Labirin 8 chapter 8 by Eva Sri Rahayu | iilustrasi: Hipwee via www.hipwee.com
Di bawah tanah, segalanya bisa terjadi. Termasuk dinding bersepuh emas yang membangkitkan hasrat serta memicu pertikaian yang hanya merugikan. Bisakah mereka melalui konflik yang ini dulu sebelum mencari jalan keluar dari jebakan?
***
Undakan itu tampak tak ada habisnya. Kegelapan membuat dasarnya tak terlihat. Setiap melewati belasan tangga—entah berapa jumlahnya, karena Tungga tak mau repot-repot menghitungnya—mereka menemukan ruang persegi kosong yang dindingnya dipenuhi relief.
Ketika rentetan tangga pertama berakhir di ruang yang lebih luas, mereka sempat berhenti untuk menyusurinya. Berharap ruang itu menyediakan pintu keluar. Namun, dinding buntu menutup kemungkinan itu. Sehingga tak ada pilihan selain menuruni satu per satu anak tangga selanjutnya. Untungnya perhentian itu membuahkan sedikit hasil, Anggara menemukan pelita lain sebagai sumber pencahayaan yang mereka butuhkan. Gerak Anggara yang cekatan menarik perhatiannya Tungga. Dia berpikir, bila mereka keluar nanti, merepa bisa berkawan. Atau bahkan mengangkat pria itu menjadi pegawai.
“Sepertinya memang tempat ini dulunya sekolahan. Ruang-ruang ini seperti pembagian kelas. Kalau dilihat dari besar kecilnya ruang, tampaknya ruang atas dipakai untuk tingkatan keilmuan tinggi. Makin ke bawah, ruangnya makin besar karena dipakai untuk menampung banyak murid. Katanya dulu ada 337 disiplin ilmu yang dipelajari di Nusantara,” ujar Anggara memecah keheningan. “Sebenarnya aku penasaran pada detail-detail relief ini.”

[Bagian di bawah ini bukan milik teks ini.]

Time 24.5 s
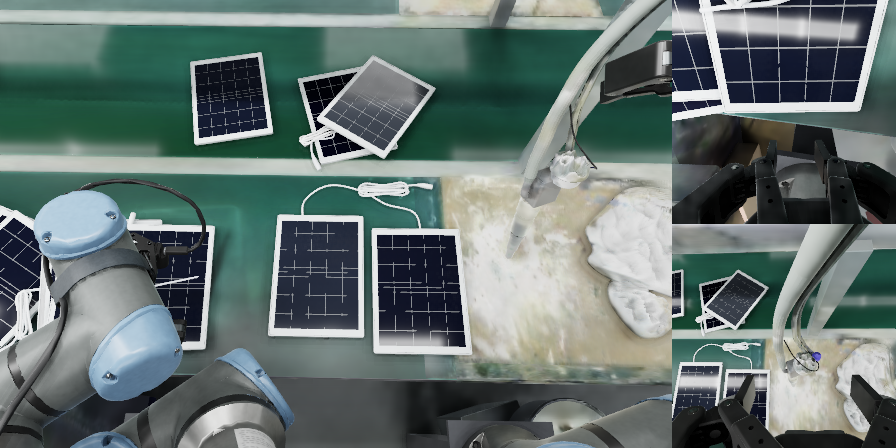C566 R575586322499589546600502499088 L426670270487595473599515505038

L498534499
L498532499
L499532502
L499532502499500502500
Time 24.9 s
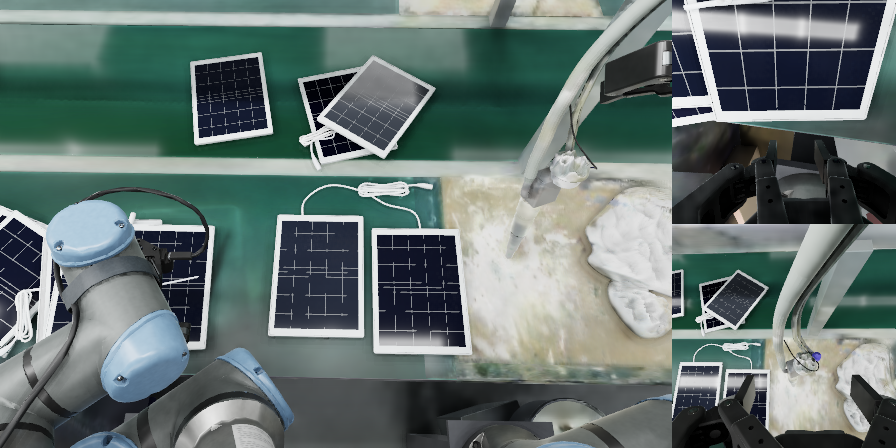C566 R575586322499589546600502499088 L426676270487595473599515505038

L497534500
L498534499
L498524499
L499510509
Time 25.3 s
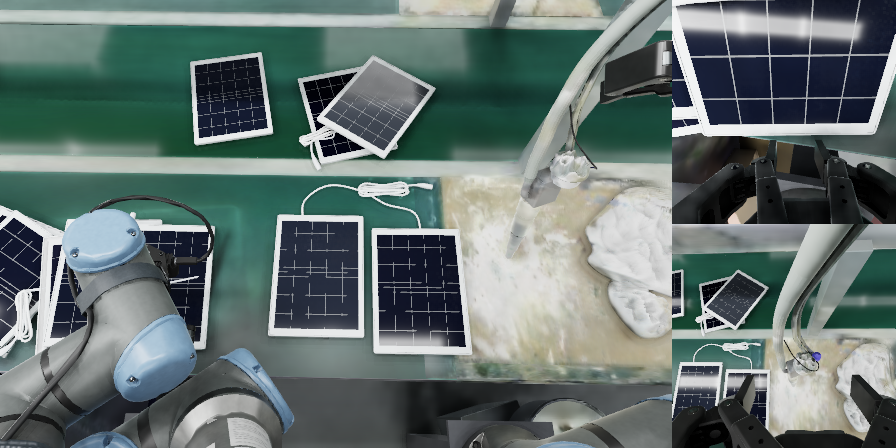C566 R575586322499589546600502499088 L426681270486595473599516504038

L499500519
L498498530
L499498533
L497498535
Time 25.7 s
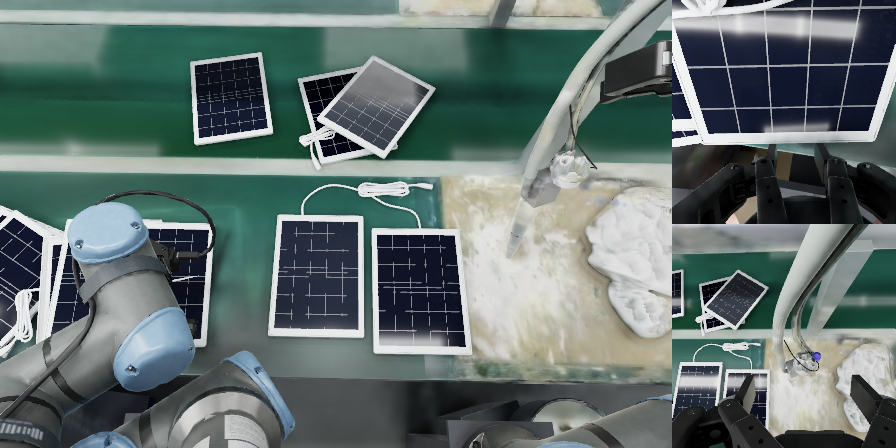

Tungga mengutuk dalam diam. Seandainya mereka mesti berhenti di tiap ruang hanya untuk mempelajari relief, dia memutuskan untuk mengamuk. Dia sudah tak tahan berada di tempat misterius ini. Tubuhnya mulai demam lantaran dehidrasi. Dalam keadaan tersudut seperti ini, siapa peduli pada ajaran yang dipahat! Itu hanya batu-batu, benda mati. Saat ini, nyawa mereka, nyawanya, jauh lebih penting.
“Bentuk bangunan ini punden berundak, khas kebudayaan kita,” simpul Maya.
“Hmm, kalau begitu, jumlahnya kemungkinan ganjil. Kita bisa menebak di mana ruang akhirnya,” tambah Anggara. “Sudah berapa tingkatan yang kita lewati?” tanyanya.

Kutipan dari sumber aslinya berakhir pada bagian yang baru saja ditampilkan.